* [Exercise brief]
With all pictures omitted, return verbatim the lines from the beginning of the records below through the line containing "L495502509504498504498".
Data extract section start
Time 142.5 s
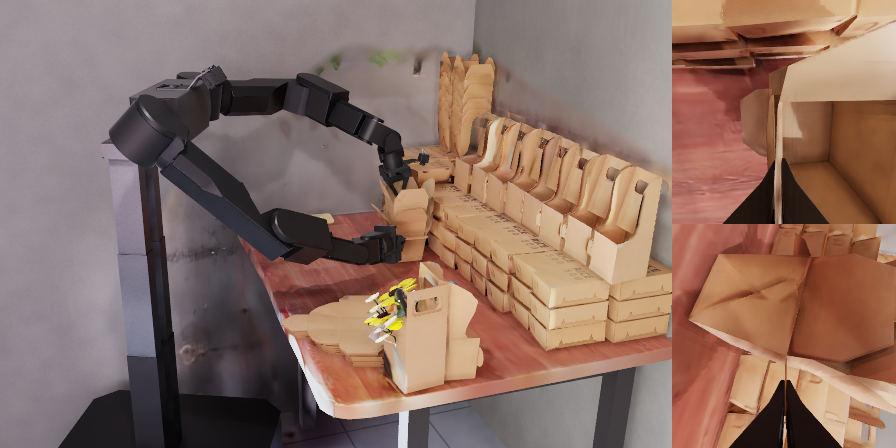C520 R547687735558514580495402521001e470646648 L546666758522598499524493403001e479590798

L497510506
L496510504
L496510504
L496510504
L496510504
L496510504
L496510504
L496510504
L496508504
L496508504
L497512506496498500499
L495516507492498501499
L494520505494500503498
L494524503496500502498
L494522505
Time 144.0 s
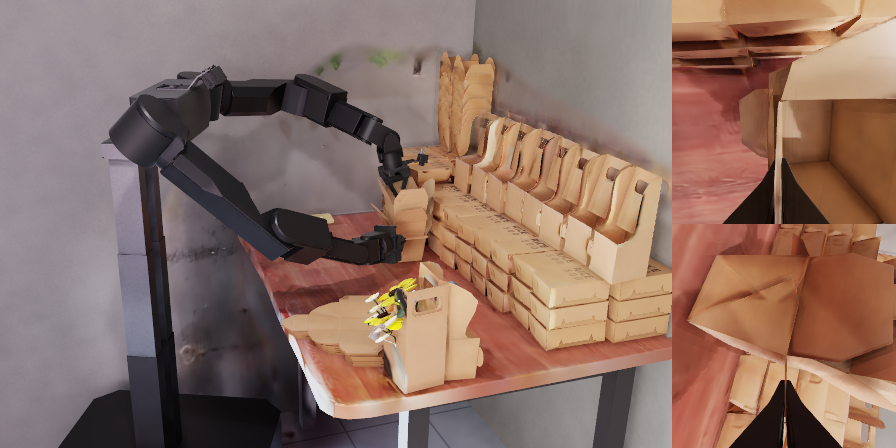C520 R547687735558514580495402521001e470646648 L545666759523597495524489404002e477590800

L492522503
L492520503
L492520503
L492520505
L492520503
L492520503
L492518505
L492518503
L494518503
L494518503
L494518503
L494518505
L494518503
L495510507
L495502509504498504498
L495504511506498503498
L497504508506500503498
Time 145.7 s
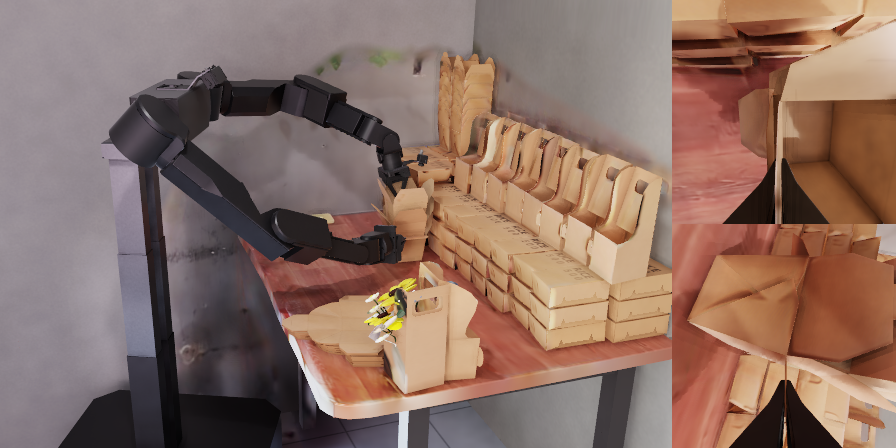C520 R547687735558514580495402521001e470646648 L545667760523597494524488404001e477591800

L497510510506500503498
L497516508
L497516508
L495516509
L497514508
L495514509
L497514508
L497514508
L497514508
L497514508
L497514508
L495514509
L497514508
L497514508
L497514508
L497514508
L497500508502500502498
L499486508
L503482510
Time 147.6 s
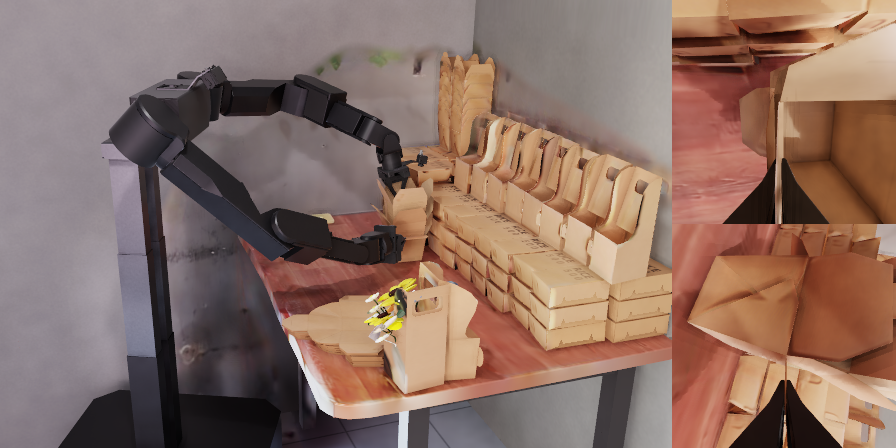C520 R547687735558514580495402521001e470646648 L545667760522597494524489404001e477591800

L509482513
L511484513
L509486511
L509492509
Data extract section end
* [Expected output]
Time 142.5 s
C520 R547687735558514580495402521001e470646648 L546666758522598499524493403001e479590798

L497510506
L496510504
L496510504
L496510504
L496510504
L496510504
L496510504
L496510504
L496508504
L496508504
L497512506496498500499
L495516507492498501499
L494520505494500503498
L494524503496500502498
L494522505
Time 144.0 s
C520 R547687735558514580495402521001e470646648 L545666759523597495524489404002e477590800

L492522503
L492520503
L492520503
L492520505
L492520503
L492520503
L492518505
L492518503
L494518503
L494518503
L494518503
L494518505
L494518503
L495510507
L495502509504498504498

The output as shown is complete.